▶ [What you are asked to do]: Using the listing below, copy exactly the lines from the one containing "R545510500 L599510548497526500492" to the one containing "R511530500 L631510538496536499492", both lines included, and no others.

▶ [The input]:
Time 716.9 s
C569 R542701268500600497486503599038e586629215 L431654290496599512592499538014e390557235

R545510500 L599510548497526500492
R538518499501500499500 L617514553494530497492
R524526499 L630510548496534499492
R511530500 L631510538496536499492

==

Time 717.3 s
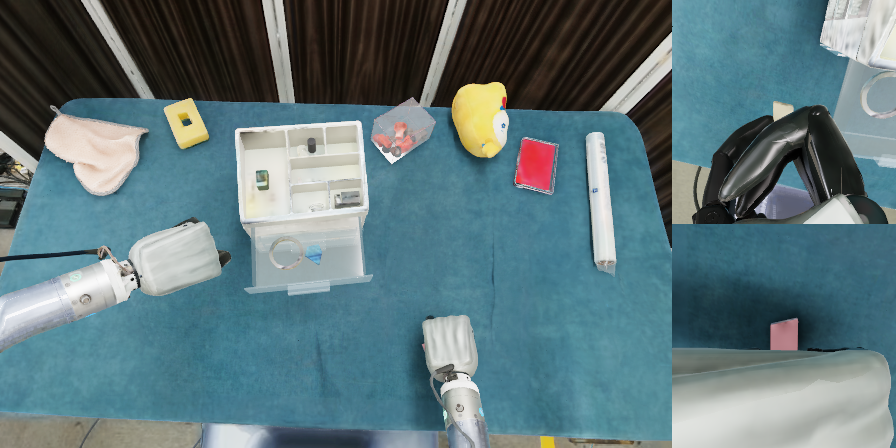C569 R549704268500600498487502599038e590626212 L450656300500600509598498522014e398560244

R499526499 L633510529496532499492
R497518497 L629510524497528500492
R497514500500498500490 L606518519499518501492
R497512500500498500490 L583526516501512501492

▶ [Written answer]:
R545510500 L599510548497526500492
R538518499501500499500 L617514553494530497492
R524526499 L630510548496534499492
R511530500 L631510538496536499492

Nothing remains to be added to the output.